The FDIC and Federal Reserve are weighing creating a fund that would allow the regulators to backstop more deposits at banks
The FDIC and the Federal Reserve are weighing creating a fund that would allow the regulators to backstop more deposits at banks that run into trouble following Silicon Valley Bank’s collapse, per Bloomberg.
Regulators discussed the new special vehicle in conversations with banking executives and hope such a measure would reassure depositors and help contain any panic, the report said.
The U.S. Federal Reserve declined to comment on the report, while FDIC did not immediately respond to a Reuters request for comment.
The CEO of Silicon Valley Bank was on the board of directors of the Federal Reserve Bank of San Francisco.
On Friday, SVB Financial Group Chief Executive Officer Greg Becker was no longer a director of the Federal Reserve Bank of San Francisco, according to a Fed spokesman.
He became a Class A director of the San Francisco Fed’s head office board in 2019.
The three Class A directors are elected by member banks and are not involved in the selection of the reserve bank’s leadership, who are appointed by the Class B and Class C directors, per Bloomberg.
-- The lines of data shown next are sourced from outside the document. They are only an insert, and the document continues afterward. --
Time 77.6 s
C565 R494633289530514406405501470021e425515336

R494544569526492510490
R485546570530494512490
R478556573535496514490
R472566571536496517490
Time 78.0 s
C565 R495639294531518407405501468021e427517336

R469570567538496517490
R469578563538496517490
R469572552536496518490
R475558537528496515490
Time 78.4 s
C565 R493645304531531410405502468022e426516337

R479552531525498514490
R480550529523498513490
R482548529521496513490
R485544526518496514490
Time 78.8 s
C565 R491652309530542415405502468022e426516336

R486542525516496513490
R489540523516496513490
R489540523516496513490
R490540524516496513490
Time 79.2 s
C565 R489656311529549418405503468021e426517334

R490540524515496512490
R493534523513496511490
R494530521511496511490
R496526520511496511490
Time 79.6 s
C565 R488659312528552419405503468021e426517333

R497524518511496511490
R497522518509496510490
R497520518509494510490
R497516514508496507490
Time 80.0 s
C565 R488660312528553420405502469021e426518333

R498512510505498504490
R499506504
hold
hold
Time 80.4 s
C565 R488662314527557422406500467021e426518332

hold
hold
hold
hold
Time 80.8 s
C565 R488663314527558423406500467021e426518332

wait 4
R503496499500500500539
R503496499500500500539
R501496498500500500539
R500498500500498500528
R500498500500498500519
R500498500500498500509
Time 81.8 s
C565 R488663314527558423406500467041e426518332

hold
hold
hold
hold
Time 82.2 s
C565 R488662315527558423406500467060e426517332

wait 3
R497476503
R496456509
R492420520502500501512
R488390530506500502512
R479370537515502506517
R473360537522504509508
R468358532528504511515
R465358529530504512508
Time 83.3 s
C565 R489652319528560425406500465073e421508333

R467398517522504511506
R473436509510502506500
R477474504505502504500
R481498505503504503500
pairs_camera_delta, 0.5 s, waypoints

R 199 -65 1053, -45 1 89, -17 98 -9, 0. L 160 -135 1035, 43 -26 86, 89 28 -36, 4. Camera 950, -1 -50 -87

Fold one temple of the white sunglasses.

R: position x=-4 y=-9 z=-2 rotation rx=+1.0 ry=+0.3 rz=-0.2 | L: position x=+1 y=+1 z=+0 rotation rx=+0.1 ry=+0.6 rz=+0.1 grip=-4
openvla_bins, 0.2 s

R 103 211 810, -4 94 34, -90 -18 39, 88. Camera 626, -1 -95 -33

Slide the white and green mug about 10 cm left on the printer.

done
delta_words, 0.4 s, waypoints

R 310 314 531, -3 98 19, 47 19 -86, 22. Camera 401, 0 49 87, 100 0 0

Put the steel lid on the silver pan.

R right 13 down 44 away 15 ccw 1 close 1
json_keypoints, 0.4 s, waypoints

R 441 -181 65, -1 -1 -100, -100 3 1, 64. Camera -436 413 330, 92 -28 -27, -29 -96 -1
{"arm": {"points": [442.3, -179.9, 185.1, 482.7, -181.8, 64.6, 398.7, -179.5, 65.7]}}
Notably, a previous executive worked at Lehmans: Joseph Gentile.
He was the Chief Administrative Officer at Silicon Valley Bank.
Prior to joining the firm in 2008, he served as the CFO for Lehman Brothers’ Global Investment Bank.
Lehman Brothers' collapsed in 2007.
His bio further says: Prior to that, he served as CFO of the Global Corporate and Investment Bank at Bank of America, where he led the Capital Markets Division. In addition he was the CFO for the Private Bank. Previously, Mr. Gentile spent more than 10 years with J.P. Morgan in various financial management positions, including Global Head of Financial Risk Management. He started his career at Arthur Andersen.